In a striking parallel to modern discussions about inclusion and cultural exchange in martial arts, new research reveals how discriminatory sentiment fundamentally altered the trajectory of jiu-jitsu and judo development in America over a century ago.
Speaking on the FightingMatters podcast, Jeff Shaw of Bellingham BJJ and Western Washington University detailed his extensive research into a forgotten chapter of American martial arts history. Shaw’s findings paint a picture of what could have been a martial arts revolution cut short by the very attitudes that continue to surface in the grappling community today.
The story begins with an unlikely advocate: President Theodore Roosevelt. When John O’Brien, America’s first jiu-jitsu instructor, struggled to generate interest in the art after returning from Japan in 1900, Roosevelt became his champion.
“Roosevelt was famous for advocating what he called the strenuous life.”
The President’s support transformed media coverage from under ten stories per year to hundreds, peaking at 1,500 mainstream articles about jiu-jitsu in 1905.
The pivotal moment came in 1904 with the arrival of Yoshiaki Yamashita, one of the greatest Kodokan judoka of all time. Roosevelt recognized Yamashita’s ability and employed him to teach at the US Naval Academy at Annapolis with a $5,000 annual salary. Shaw described this as the point when America was on the brink of becoming a judo powerhouse.
“Roosevelt sets him up to teach our servicemen… America is getting judo.”

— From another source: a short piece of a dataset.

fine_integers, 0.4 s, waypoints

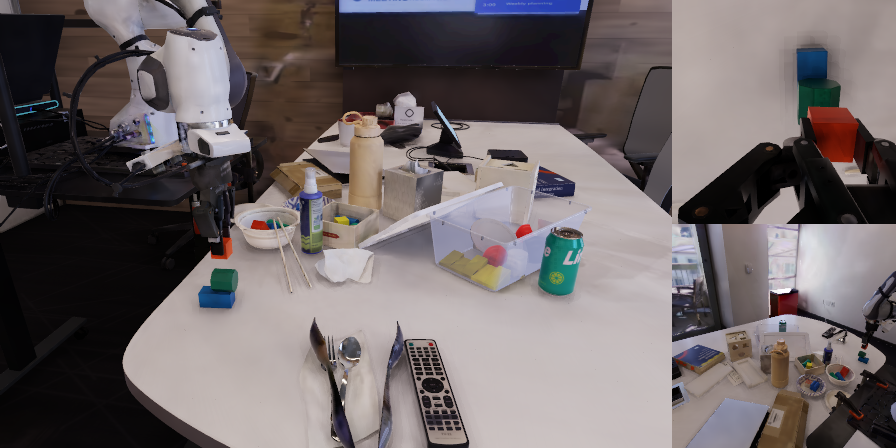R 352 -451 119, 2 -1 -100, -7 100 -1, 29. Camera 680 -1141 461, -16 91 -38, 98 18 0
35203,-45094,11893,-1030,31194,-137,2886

Had Yamashita remained, Shaw argues, the Naval Academy could have produced “20 Kodokan Judo black belts in America in like 1911.” The academy attracted the most athletic and well-resourced young men in the country, an ideal foundation for martial arts expansion.
But this momentum was halted by a coordinated campaign fueled by xenophobic sentiment. Wrestlers and opponents objected to a Japanese instructor at a military academy, claiming “good old American wrestling” should be taught instead. They framed their objections around financial concerns, criticizing the use of “$5,000 in tax dollars” to employ Yamashita — what Shaw compared to “the Doge of its day.”
The opposition gained traction throughout 1905 and 1906. Despite Roosevelt’s unwavering support — he even wrote to the Secretary of the Navy defending Yamashita — the pressure proved too much. By 1906, Yamashita’s contract was not renewed. He returned to Japan, ending the first wave of legitimate Japanese instruction in American martial arts.
The consequences were far-reaching. When Yamashita left, others followed. Shaw suggests that if Yamashita had stayed, figures like Mitsuyo Maeda might never have gone to Brazil to teach the Gracie family, fundamentally altering the origins of Brazilian jiu-jitsu.
Shaw also highlighted how early American jiu-jitsu welcomed women. Fude Yamashita, Yoshiaki’s wife, led the first women-only judo class in the U.S. and held public demonstrations. Contemporary coverage praised women learning martial arts for self-defense, with stories of women using jiu-jitsu to ward off street harassment.
That inclusive spirit contrasts sharply with lingering bias in modern martial arts. As commentator Stephan Kesting previoslystated on Fighting Matters:
“Jiu-jitsu has never been free of politics.”
Kesting pointed to the Gracie family’s ties to the 1930s Brazilian Integralist movement — a nationalist movement with parallels to European fascism. Historical work by Leandro Pereira Gonçalves shows Helio Gracie‘s involvement, including images of him in a green Integralist shirt bearing the Greek Sigma. The movement promoted Catholicism as the foundation of public life and its founder Plínio Salgado openly compared himself to H!tler.
These patterns echo today. Josh Saunders, an ADCC veteran, came under scrutiny for social media engagement with accounts linked to these ideologies. References to historical German movements within his interactions drew widespread concern across the community.
Shaw argues that calls to keep politics out of martial arts are disconnected from reality. “Everything is political,” he explained. Martial arts have always been shaped by external forces. The backlash against Yamashita wasn’t just personal — it altered the development of martial arts in the United States.
The lesson from Yamashita’s brief time at the Naval Academy is stark. Roosevelt embraced cultural learning from top-tier instructors. But discriminatory sentiment ultimately won out.
“Xenophobia is always bad. No one country no one culture no one person has all the answers.”
Shaw’s research is a reminder of how prejudice and narrow thinking can destroy progress. The exclusion that drove Yamashita out in 1906 didn’t just stop one man’s career — it disrupted an entire nation’s martial potential and shaped the future of American grappling for generations.